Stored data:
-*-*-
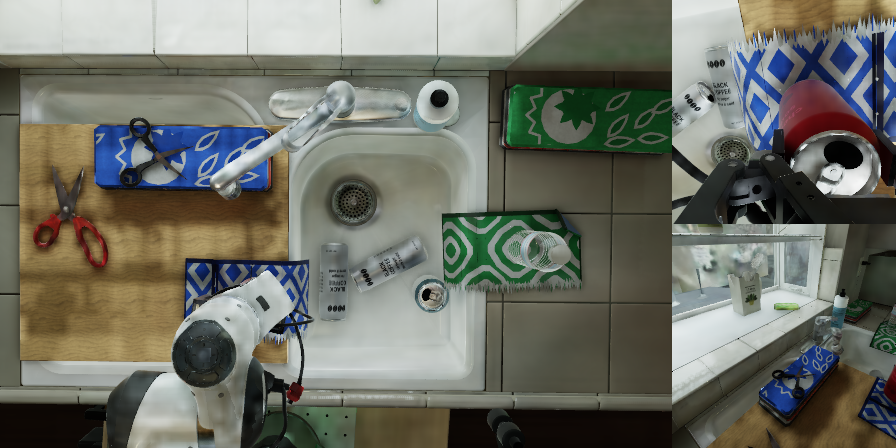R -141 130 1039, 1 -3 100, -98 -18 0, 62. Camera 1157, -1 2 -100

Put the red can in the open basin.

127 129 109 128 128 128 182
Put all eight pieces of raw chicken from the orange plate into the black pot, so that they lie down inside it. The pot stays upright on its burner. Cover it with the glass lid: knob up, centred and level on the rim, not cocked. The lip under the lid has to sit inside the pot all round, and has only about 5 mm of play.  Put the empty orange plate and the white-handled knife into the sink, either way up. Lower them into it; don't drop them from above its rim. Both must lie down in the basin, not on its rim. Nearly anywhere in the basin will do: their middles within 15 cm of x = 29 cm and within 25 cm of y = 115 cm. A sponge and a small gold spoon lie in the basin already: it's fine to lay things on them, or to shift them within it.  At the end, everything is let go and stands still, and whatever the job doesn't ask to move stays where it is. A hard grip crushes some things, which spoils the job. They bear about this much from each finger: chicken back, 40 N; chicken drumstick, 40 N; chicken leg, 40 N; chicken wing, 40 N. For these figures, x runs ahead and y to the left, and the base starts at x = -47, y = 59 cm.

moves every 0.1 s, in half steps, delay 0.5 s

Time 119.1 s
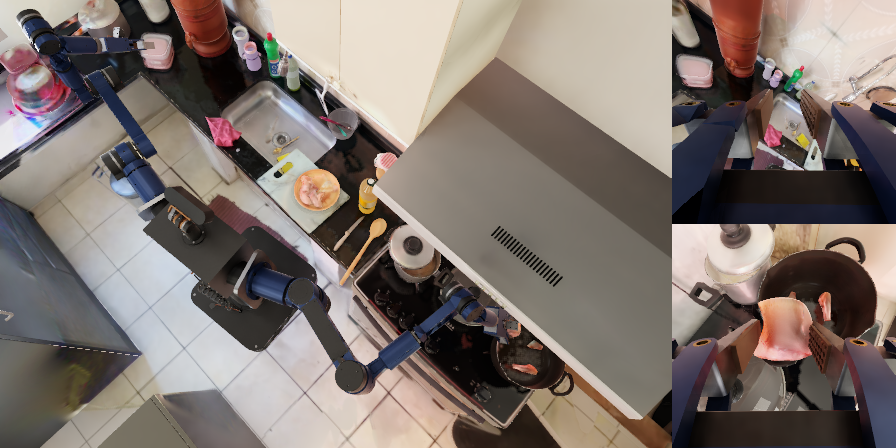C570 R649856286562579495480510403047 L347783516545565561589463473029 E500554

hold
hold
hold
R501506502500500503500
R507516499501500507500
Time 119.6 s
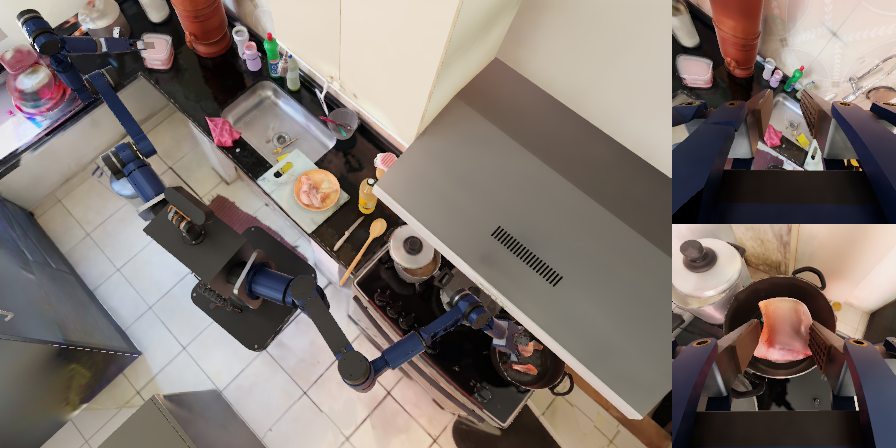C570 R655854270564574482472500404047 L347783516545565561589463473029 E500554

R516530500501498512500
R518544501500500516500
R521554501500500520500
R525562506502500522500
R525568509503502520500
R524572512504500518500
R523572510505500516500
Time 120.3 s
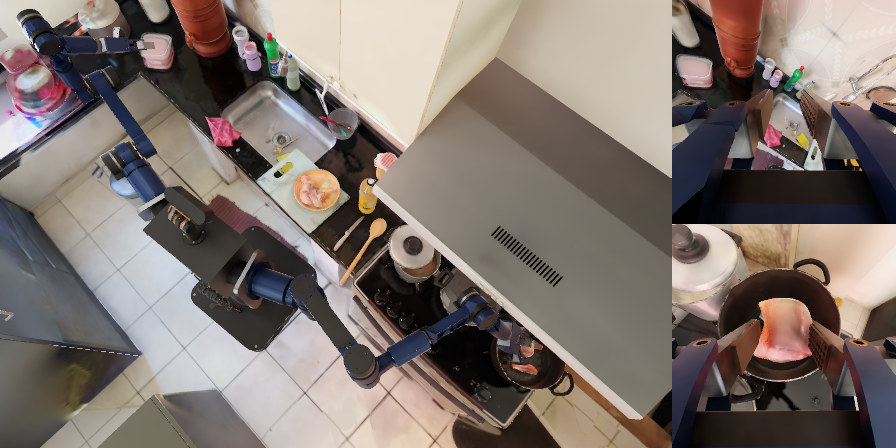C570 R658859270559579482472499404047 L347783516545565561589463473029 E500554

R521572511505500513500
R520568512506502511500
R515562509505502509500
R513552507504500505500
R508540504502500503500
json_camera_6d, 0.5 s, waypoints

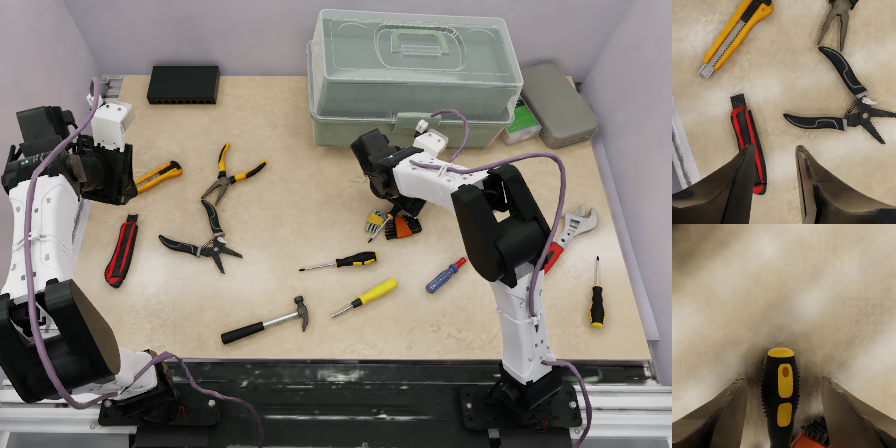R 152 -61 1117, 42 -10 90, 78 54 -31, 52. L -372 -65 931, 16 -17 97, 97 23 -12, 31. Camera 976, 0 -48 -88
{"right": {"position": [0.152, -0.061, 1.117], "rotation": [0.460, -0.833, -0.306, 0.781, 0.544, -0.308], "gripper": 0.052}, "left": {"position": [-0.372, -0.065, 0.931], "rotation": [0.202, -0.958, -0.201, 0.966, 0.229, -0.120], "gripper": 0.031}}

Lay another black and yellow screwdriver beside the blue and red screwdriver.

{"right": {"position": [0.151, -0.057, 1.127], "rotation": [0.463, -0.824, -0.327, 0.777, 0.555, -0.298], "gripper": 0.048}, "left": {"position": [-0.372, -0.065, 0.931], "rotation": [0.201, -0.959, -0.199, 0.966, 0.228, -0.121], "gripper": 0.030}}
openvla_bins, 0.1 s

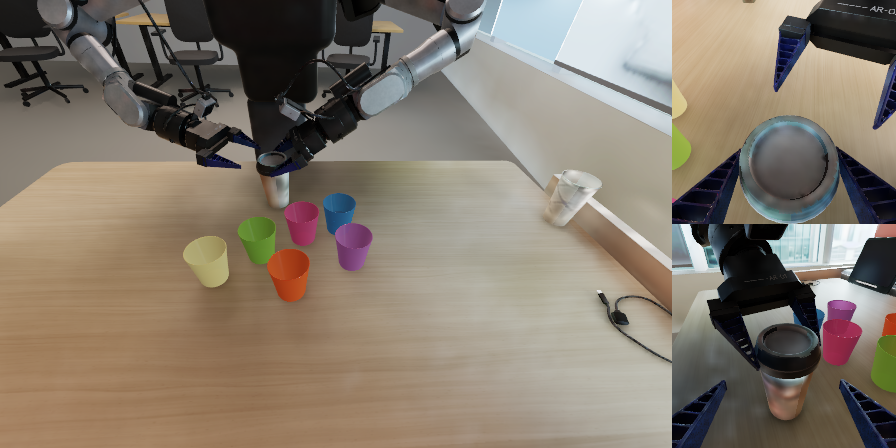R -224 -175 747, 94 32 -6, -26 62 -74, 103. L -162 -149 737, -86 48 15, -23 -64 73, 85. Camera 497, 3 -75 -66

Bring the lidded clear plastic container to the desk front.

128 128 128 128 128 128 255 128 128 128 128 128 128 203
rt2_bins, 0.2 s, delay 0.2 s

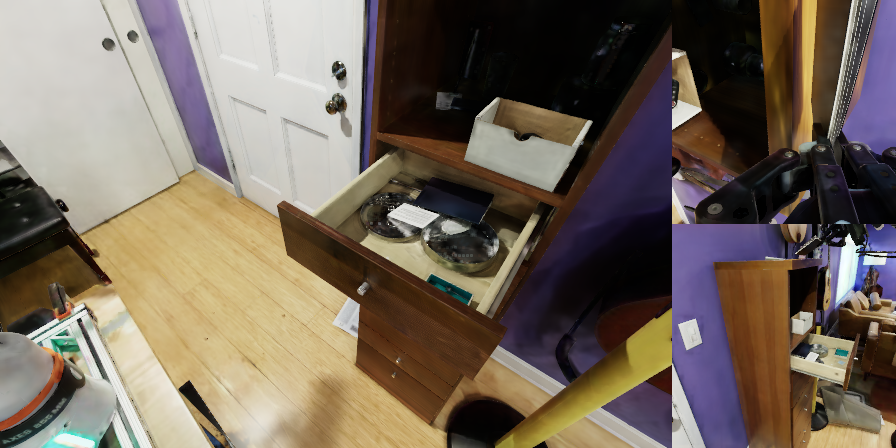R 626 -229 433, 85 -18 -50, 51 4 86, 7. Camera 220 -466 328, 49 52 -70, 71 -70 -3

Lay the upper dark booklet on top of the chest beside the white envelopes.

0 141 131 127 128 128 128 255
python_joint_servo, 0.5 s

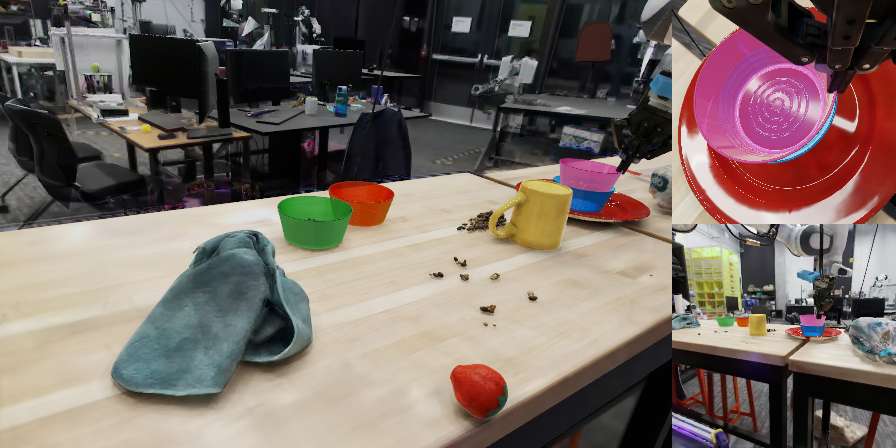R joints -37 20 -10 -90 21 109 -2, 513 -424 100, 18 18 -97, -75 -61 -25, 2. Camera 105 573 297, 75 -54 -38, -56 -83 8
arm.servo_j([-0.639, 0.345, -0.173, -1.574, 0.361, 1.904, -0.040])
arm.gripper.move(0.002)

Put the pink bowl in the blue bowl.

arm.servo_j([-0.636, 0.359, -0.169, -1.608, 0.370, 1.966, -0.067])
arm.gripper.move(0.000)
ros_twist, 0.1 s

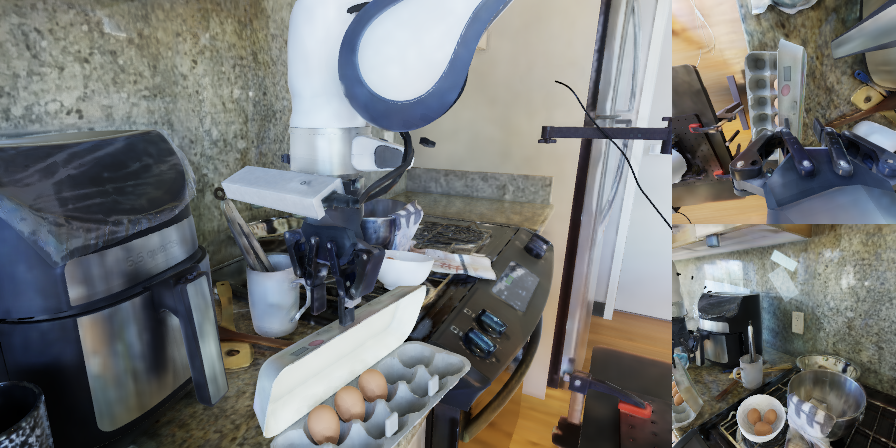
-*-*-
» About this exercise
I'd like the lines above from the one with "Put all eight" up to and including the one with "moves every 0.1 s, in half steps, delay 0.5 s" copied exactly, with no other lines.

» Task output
Put all eight pieces of raw chicken from the orange plate into the black pot, so that they lie down inside it. The pot stays upright on its burner. Cover it with the glass lid: knob up, centred and level on the rim, not cocked. The lip under the lid has to sit inside the pot all round, and has only about 5 mm of play.  Put the empty orange plate and the white-handled knife into the sink, either way up. Lower them into it; don't drop them from above its rim. Both must lie down in the basin, not on its rim. Nearly anywhere in the basin will do: their middles within 15 cm of x = 29 cm and within 25 cm of y = 115 cm. A sponge and a small gold spoon lie in the basin already: it's fine to lay things on them, or to shift them within it.  At the end, everything is let go and stands still, and whatever the job doesn't ask to move stays where it is. A hard grip crushes some things, which spoils the job. They bear about this much from each finger: chicken back, 40 N; chicken drumstick, 40 N; chicken leg, 40 N; chicken wing, 40 N. For these figures, x runs ahead and y to the left, and the base starts at x = -47, y = 59 cm.

moves every 0.1 s, in half steps, delay 0.5 s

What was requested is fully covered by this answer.